No obstante, cuando las citoquinas salen a atacar al SARS-CoV-2, estas también lastiman a la célula en la que este se ha alojado. Como consecuencia, las citoquinas despiertan las alarmas en el organismo –que nuevamente se siente amenazado– y libera más citoquinas para intentar defenderse. Es acá cuando finalmente llegamos a lo que conocemos como tormenta de citoquinas.

Luego de que esto ocurre, las células pulmonares (principales afectadas tanto por la enfermedad como por las citoquinas) son las primeras en fallar, lo que desencadena cuadros de falla respiratoria severa. Junto con estos problemas, suelen presentarse también daños en los órganos aledaños y, finalmente, la muerte.

El cuerpo libera citoquinas como parte de su respuesta inmune normal a los tejidos lesionados o infectados. Por lo general, el cuerpo también libera productos químicos para poner fin o resolver la respuesta inflamatoria. Pero en un porcentaje significativo de pacientes con COVID-19 grave, las citoquinas liberadas para matar el virus también dañan las células pulmonares infectadas. A su vez, esta lesión en los tejidos pulmonares desencadena una inflamación adicional, y la llamada “tormenta de citoquinas” comienza a descontrolarse.

La respuesta está dentro de nosotros

Lo nueva propuesta de los investigadores viene de observar los procesos que ocurren dentro de nuestro organismo. Durante estudios anteriores, este grupo ya había logrado demostrar la utilidad de ciertos reguladores de las respuestas inflamatorias del organismo para tratar el cáncer, además de prevenir el progreso y la metástasis de este.

Ahora, se han planteado la posibilidad de que dicha familia de moléculas (descubierta por ellos en el 2002) a las que se ha denominado como “mediadores de lípidos pro-resolución” o “resolvinas” podrían también ser de utilidad a la hora de frenar la tormenta de citoquinas que se presenta en los casos severos de COVID-19. Dipak Panigrahy, uno de los directores del estudio e investigador del Centro de Cáncer en BIDMC, ha comentado:

“Nuestro equipo propone el uso de moléculas producidas por el cuerpo llamadas mediadores de lípidos pro-resolución, que actualmente se encuentran en ensayos clínicos para otras enfermedades inflamatorias, como un enfoque novedoso para apagar la inflamación y prevenir la tormenta de citoquinas causada por COVID-19”.

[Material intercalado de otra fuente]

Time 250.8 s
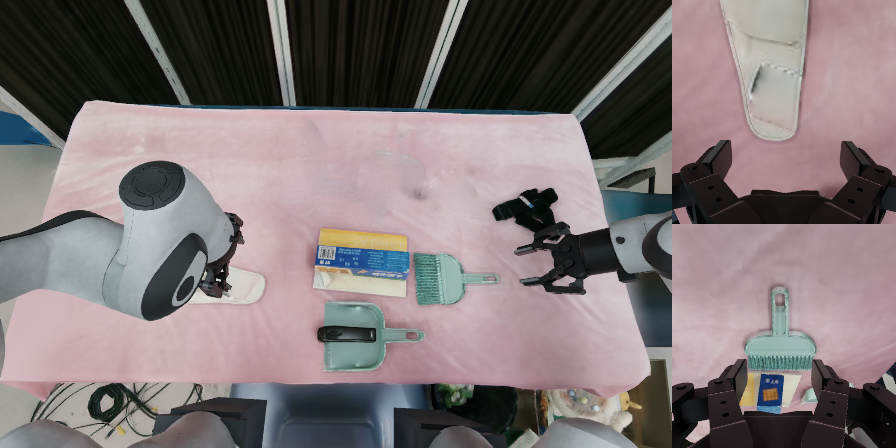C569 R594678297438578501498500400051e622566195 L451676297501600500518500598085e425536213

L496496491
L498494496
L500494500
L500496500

En resumidas cuentas, Panigrahy hace referencia a que las resolvinas podrían ser reguladores de los procesos de inflamación. A su vez, esto implica que podrían tener una oportunidad de frenar el ciclo de daño celular y liberación de citoquinas que hace que el organismo termine por desencadenar una respuesta.

“La activación de las propias vías de resolución del cuerpo con el uso de resolvinas y moléculas relacionadas de pro-resolución (…) puede complementar las estrategias de tratamiento actuales, al tiempo que limita el daño orgánico grave y mejora los resultados en pacientes con COVID-19”.

Comentó Charles N. Serhan, el otro organizador del estudio y director del Centro de Terapéutica Experimental, además de miembro del Departamento de Anestesiología, Perioperatorio y Medicina del Dolor en Brigham & Women’s Hospital.

Controlar la respuesta inflamatoria exagerada: “Tan importante como manejar la pandemia”

“Controlar la respuesta inflamatoria del cuerpo es clave para el manejo de COVID-19 y puede ser tan importante para manejar la pandemia como las terapias antivirales o una vacuna”, continúa Panigrahy.

Para este par de científicos, la posibilidad de utilizar las resolvinas generadas naturalmente debería ser un tema de estudio tan prioritario como el desarrollo de la propia vacuna. Ya que, a falta de tratamientos específicos, comprender cómo detener y contrarrestar las tormentas de citoquinas podría hacer la diferencia y salvar miles de vidas antes de que una cura oficial llegue al mundo.